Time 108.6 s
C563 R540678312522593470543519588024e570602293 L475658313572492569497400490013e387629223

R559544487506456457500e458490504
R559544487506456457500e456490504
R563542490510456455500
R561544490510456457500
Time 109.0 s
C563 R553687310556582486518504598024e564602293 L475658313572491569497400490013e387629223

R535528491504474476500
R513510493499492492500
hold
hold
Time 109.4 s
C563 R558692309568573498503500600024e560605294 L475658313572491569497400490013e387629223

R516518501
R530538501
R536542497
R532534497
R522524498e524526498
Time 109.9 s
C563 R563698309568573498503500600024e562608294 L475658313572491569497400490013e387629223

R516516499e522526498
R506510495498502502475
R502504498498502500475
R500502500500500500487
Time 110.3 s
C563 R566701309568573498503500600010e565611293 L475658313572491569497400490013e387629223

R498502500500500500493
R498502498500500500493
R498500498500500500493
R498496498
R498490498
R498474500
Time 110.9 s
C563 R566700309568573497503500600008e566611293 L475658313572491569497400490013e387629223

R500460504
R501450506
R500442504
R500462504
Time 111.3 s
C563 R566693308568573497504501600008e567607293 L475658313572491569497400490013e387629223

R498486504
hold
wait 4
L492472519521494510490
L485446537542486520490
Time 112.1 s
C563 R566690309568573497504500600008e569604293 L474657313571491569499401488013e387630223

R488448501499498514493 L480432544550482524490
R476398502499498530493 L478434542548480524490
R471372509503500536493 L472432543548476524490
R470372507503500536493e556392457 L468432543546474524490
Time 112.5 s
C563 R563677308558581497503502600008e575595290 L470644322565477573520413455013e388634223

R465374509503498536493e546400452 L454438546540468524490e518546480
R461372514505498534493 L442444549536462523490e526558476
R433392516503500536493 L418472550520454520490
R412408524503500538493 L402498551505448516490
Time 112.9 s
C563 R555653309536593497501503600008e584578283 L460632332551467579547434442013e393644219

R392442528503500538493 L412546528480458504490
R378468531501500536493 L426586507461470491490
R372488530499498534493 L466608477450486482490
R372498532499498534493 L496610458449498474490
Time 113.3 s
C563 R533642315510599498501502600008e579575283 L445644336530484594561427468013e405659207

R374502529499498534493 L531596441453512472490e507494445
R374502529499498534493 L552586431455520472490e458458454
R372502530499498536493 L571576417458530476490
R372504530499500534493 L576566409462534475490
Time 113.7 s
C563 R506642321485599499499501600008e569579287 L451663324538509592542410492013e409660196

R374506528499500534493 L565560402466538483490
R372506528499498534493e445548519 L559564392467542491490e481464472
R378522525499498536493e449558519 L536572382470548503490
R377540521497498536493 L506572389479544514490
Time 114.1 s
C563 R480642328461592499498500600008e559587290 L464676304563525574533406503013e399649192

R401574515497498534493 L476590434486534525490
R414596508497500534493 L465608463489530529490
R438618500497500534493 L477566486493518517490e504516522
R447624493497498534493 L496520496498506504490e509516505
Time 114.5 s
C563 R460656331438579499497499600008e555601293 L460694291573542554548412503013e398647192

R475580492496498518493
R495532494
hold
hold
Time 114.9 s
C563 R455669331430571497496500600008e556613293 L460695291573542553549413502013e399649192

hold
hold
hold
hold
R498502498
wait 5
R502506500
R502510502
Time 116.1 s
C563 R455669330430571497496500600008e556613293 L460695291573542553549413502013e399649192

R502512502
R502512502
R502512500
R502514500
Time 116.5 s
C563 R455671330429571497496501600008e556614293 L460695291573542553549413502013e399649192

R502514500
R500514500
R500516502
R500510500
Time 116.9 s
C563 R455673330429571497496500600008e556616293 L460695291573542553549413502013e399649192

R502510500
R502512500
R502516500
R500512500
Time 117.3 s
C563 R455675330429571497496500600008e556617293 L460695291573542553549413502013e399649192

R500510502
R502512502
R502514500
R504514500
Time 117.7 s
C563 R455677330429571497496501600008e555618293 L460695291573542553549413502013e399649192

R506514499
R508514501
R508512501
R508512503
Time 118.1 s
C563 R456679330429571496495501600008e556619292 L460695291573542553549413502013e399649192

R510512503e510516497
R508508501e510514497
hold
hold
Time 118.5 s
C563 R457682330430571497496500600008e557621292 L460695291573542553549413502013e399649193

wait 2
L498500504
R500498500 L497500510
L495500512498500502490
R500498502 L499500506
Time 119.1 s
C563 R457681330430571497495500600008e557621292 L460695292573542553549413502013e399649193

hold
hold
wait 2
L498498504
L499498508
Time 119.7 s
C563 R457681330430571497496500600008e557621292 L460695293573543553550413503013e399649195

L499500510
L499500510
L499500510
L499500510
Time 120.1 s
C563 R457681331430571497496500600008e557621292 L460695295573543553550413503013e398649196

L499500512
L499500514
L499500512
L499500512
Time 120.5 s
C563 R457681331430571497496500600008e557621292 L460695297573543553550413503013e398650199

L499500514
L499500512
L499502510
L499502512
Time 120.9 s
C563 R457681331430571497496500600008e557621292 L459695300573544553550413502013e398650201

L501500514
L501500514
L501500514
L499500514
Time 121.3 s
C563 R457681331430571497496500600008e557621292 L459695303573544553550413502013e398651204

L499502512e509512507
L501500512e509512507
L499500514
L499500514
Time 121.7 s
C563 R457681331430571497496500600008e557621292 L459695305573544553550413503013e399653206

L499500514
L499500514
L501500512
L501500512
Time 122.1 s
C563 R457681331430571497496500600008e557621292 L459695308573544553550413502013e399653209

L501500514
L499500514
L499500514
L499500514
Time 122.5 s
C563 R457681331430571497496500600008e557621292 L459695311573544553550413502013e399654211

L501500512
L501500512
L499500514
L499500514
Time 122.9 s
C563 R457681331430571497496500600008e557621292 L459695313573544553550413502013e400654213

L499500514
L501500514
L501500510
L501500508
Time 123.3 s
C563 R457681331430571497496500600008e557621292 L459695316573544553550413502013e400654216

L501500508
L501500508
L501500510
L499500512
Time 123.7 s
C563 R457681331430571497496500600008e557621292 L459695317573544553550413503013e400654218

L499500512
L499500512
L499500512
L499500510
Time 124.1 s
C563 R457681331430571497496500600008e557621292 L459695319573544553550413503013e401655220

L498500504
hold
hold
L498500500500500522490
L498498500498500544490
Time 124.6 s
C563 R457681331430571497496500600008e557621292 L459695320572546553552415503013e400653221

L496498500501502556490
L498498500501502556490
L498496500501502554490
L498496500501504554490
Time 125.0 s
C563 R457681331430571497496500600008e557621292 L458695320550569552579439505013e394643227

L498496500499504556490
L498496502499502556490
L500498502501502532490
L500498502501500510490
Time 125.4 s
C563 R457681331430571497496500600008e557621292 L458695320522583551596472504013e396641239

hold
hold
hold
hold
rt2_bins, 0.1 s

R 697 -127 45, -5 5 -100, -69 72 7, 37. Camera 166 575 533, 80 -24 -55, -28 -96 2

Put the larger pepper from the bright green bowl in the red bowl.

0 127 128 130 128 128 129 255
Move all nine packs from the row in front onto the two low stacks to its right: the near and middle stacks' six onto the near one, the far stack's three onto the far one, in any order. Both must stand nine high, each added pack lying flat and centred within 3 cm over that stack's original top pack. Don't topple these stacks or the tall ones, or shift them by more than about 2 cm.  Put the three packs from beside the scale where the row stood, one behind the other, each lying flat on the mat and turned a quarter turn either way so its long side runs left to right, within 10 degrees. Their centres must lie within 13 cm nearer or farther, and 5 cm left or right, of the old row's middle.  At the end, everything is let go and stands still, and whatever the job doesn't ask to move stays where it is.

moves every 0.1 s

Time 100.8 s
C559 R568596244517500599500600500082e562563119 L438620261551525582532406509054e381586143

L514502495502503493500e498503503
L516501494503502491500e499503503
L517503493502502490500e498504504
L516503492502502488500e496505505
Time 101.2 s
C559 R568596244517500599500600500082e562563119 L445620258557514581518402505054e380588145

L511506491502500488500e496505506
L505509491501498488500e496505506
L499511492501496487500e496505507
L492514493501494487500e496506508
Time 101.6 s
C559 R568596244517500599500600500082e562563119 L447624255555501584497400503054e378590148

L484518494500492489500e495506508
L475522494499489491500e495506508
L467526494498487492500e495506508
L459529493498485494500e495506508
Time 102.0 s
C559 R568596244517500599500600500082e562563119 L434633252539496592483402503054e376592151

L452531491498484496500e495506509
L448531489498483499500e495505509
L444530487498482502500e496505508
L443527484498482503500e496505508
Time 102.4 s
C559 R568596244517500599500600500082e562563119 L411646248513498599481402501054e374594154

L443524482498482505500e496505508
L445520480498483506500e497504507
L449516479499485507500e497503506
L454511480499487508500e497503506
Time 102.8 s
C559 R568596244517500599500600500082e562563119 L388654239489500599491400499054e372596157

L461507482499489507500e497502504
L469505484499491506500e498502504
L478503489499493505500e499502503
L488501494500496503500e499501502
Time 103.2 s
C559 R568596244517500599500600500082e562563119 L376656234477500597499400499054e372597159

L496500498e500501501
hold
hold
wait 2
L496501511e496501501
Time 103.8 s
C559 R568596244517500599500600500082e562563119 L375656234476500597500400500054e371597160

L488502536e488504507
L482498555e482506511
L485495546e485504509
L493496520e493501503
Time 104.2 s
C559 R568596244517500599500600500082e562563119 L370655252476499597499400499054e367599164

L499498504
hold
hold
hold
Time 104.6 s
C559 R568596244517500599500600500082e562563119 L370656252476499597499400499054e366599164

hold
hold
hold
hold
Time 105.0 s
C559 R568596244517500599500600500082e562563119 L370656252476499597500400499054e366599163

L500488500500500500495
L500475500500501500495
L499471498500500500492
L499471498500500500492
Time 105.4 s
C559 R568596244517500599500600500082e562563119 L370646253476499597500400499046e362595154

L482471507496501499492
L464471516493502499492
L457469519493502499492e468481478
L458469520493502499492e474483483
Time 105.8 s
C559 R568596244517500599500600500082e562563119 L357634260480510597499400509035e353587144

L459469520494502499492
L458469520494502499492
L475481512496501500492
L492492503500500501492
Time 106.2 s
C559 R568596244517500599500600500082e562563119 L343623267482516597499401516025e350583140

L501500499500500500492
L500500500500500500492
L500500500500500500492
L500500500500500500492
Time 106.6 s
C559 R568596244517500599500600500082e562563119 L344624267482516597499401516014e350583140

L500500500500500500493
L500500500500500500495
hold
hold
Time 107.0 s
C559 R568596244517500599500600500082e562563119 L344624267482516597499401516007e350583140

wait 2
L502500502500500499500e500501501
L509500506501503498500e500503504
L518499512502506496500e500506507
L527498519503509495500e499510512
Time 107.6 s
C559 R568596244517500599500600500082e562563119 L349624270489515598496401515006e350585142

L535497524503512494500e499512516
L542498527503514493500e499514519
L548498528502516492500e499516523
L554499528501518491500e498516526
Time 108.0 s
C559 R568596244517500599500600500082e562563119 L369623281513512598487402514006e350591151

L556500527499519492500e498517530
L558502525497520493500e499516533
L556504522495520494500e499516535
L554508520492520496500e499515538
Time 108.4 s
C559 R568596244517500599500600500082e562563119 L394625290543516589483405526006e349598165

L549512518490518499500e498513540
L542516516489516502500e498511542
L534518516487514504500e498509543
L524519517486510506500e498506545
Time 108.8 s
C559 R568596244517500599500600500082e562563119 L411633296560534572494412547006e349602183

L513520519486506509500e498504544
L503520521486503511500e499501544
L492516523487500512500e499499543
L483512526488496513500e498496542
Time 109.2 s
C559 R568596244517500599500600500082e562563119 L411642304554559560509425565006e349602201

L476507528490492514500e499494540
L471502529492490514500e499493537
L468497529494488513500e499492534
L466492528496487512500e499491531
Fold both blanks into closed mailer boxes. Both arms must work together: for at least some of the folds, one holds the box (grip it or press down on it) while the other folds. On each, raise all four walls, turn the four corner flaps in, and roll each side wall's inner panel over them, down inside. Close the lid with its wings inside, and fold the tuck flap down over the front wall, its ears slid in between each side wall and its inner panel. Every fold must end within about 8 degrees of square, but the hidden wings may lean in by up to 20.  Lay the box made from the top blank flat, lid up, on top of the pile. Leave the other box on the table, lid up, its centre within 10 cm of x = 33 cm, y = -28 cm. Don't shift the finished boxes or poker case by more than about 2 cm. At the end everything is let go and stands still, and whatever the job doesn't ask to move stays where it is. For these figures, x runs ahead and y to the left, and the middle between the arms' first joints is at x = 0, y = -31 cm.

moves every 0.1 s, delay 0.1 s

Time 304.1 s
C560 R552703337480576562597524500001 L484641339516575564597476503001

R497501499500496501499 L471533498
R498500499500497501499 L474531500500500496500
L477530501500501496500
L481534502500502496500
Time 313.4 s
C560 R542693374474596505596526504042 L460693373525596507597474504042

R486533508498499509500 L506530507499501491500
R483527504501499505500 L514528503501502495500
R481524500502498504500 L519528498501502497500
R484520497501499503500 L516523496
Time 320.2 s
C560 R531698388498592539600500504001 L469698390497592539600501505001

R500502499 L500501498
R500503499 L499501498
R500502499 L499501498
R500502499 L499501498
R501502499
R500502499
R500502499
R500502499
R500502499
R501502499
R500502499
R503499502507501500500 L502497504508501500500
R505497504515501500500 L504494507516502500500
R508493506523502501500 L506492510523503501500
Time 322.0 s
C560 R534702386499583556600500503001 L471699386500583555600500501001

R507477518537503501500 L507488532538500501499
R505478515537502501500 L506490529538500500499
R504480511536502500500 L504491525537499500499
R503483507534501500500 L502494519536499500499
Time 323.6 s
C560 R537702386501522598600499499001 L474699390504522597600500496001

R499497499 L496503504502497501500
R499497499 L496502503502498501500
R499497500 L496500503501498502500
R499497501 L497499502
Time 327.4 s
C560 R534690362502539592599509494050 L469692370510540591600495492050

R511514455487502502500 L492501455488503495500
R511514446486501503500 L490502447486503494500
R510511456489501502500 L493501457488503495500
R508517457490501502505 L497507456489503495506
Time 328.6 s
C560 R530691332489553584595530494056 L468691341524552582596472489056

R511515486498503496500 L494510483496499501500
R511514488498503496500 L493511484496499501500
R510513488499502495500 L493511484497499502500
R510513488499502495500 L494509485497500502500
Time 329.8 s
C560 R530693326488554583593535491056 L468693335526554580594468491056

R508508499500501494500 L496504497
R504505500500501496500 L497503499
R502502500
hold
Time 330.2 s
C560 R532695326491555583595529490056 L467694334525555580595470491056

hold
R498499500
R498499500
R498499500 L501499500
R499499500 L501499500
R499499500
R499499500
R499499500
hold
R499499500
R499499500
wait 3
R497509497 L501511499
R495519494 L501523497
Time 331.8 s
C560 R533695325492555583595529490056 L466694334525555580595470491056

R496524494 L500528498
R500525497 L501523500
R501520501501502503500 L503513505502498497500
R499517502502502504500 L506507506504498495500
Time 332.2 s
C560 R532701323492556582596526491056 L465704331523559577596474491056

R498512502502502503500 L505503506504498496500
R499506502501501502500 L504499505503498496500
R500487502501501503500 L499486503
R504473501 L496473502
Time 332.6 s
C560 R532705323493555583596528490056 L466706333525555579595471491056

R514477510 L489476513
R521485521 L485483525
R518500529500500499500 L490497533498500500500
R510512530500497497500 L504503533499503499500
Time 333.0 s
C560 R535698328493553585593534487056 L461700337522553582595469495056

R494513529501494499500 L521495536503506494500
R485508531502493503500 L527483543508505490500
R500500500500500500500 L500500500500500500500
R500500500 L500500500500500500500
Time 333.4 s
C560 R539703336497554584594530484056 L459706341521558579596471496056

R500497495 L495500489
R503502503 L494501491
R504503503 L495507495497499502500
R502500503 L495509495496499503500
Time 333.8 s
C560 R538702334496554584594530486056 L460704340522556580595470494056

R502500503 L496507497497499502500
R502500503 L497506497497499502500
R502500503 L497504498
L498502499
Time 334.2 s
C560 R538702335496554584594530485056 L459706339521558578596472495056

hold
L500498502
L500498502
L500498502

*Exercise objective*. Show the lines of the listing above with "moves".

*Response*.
moves every 0.1 s
moves every 0.1 s, delay 0.1 s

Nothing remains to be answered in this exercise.